Die Ergänzung und Auswertung von Umfragen zu psychischen Störungen auf Bevölkerungsebene ergaben eine Lebenszeit-Prävalenz von annähernd 29 Prozent für beide Geschlechter. Bis zum Alter von 75 Jahren steigt dieses Risiko auf annähernd 50 %. Am häufigsten manifestierten sich die Störungen um das 15. Lebensjahr.

Hintergrund

Informationen zur Häufigkeit und dem Verlauf psychischer Erkrankungen über die Lebenszeit hinweg sind für die Planung der Kapazitäten im Gesundheitswesen von fundamentaler Bedeutung. Grenzüberschreitende Schätzungen aus koordinierten Erhebungen in der Gesamtbevölkerung wurden allerdings letztmals im Jahr 2007 aktualisiert. 

Design

Länderübergreifende Analyse mit den Daten von 156.331 Erwachsenen (54,5 % Frauen), die in den Jahren 2001 bis 2022 in 29 Ländern persönlich befragt worden waren.
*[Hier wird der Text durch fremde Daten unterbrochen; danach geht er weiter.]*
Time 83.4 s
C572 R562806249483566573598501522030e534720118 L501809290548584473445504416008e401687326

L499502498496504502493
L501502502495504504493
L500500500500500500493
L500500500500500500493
Anhand des strukturierten „WHO Composite International Diagnostic Interview“ wurden Kennzahlen für 13 Entitäten des DSM-IV erfasst – getrennt nach Geschlechtern, aber ohne Berücksichtigung der ethischen Zugehörigkeit.

Ergebnisse

  • Die Lebenszeitprävalenz für jegliche psychische Störung war zwischen den Geschlechtern fast gleich. Sie betrug bei den Männern 28,6 % (95%-Konfidenzintervall 27,9 – 29,2), und bei den Frauen 29,8 % (95%-KI 29,2 – 30,3).
  • Das Morbiditätsrisiko für mindestens eine psychische Störung bis ins 75ste Lebensjahr betrug bei den Männern 46,4 % (95%-KI 44,9 – 47,8) und bei den Frauen 53,1 % (95%-KI 51,9 – 54,3).
  • Im 15 Lebensjahr war die Wahrscheinlichkeit für die Erstmanifestation („conditional propability“) einer psychischen Erkrankung am höchsten. Der Median des Krankheitsbeginns lag bei den Männern bei 19 Jahren, und bei den Frauen bei 20 Jahren.
  • Die häufigsten Störungen waren bei den Männern Alkoholgebrauch und Depression, bei den Frauen Depression und spezifische Angststörungen.

Klinische Bedeutung

Die Daten für die Häufigkeit psychischer Störungen wurden aktualisiert, und die Autoren lenken zu Recht das Augenmerk auf den verhältnismäßig frühen Beginn dieser Erkrankungen. Allerdings zeigt ein Blick auf die zugrunde liegenden Untersuchungen, dass weniger als ein Drittel nach 2007 begonnen wurden. Beispielsweise stammen die meisten Angaben zu europäischen Ländern aus der European Study of the Epidemiology of Mental Disorders (ESEMed), die in den Jahren 2001 – 2003 stattfand, sodass eine Wiederholung dieser Befragung womöglich für Deutschland und seine Nachbarländer aussagekräftiger wäre als die Ermittlung weltweiter Durchschnittswerte.

Finanzierung: Keine.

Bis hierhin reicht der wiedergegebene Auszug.